Inexplicably, Paddy McGuinness and Freddie Flintoff are the new 'Top Gear' hosts
No likey, no headlighty
Top Gear, the Sugababes of motoring shows, has unveiled its new presenters: Freddie Flintoff and Paddy McGuinness. Yeah, Freddie Flintoff and Paddy McGuinness. We’ve checked and double-checked, and it’s not a prank or anything.
They will be replacing Matt LeBlanc, who is stepping down after the next series.

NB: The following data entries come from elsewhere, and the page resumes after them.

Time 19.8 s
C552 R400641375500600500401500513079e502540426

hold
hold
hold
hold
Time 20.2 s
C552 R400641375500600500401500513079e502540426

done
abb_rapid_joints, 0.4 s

McGuinness is best known for presenting Take Me Out, the best show on television, as well as starring in Phoenix Nights and showing up in most of Keith Lemon’s output. His qualifications for theTop Gear job thankfully go slightly further than driving a van in Max & Paddy’s Road To Nowhere: he fronted the Travel Channel’s Stars In Their Cars in 2016, a show that looks an awful lot like a sort of crap Top Gear knockoff, and drove around the country with Rory McGrath in 2008 for a Channel 5 show.
Flintoff is best known for his enormously successful cricket career, and since retiring he’s been a team captain on Sky’s A League Of Their Own, an occasional darts commentator and the winner of the Australian version of I’m A Celebrity. He also made a show for Australian TV in 2016 where he drove around in a van eating things, which is a bit like Top Gear except in a van and involving more eating things.

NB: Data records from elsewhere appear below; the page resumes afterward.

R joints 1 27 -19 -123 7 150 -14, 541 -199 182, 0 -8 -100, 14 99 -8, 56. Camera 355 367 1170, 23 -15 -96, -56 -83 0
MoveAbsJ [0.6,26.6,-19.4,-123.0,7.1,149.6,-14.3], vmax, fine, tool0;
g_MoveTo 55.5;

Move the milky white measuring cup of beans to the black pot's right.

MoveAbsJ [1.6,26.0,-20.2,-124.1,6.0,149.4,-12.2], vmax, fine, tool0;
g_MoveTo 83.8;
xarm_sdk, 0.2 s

McGuinness commented: “Getting the Top Gear gig is a real honour and I’m thrilled the BBC have given me this opportunity. To be hosting a show I’ve watched and loved from being a small boy is beyond exciting.”
Flintoff said: “It’s not often you have the chance to do both of your dream jobs, but I’m now lucky enough to say I will have. I’ve always been passionate about cars and I’m so excited to be joining the Top Gear team.”
Both McGuinness and Flintoff have been in driving-related trouble in the past. McGuinness got off a driving ban in 2017 after hiring celebrity lawyer Mr Loophole, getting the case thrown out on a technicality, while Flintoff has claimed in the past that being banned after repeatedly speeding would have a negative effect on his charity work.
LeBlanc announced in May that he had had enough of the show, saying that the “time commitment and extensive travel… takes me away from my family and friends more than I’m comfortable with. It’s unfortunate, but for these reasons I will not be continuing my involvement with the show. I will forever be a Top Gear fan and I wish the team continued success. Thanks for a great drive.”
His final series will be broadcast early next year, with McGuinness and Flintoff’s first one debuting in the latter half of 2019. They will be hosting along with existing presenter and former racing driver Chris Harris, with current co-host Rory Reid moving to the BBC Three companion show Extra Gear.
Will this be any good, though? Hard to say. It’s quite telling that this Daily Mash article is basically indistinguishable from this one.
They’re both really likeable men, but they’re just, kind of, some dudes? Will they have the authority and credibility that the role sort of demands? Will anyone ever buy a car because Freddie Flintoff from the Jacamo adverts says it’s good? Only time will tell, but in an ideal world McGuinness would turn it into an end-of-the-pier-style catchphrase-fest. Let the pedal see the metal, no likey no headlighty, etc. TELEVISION GOLD.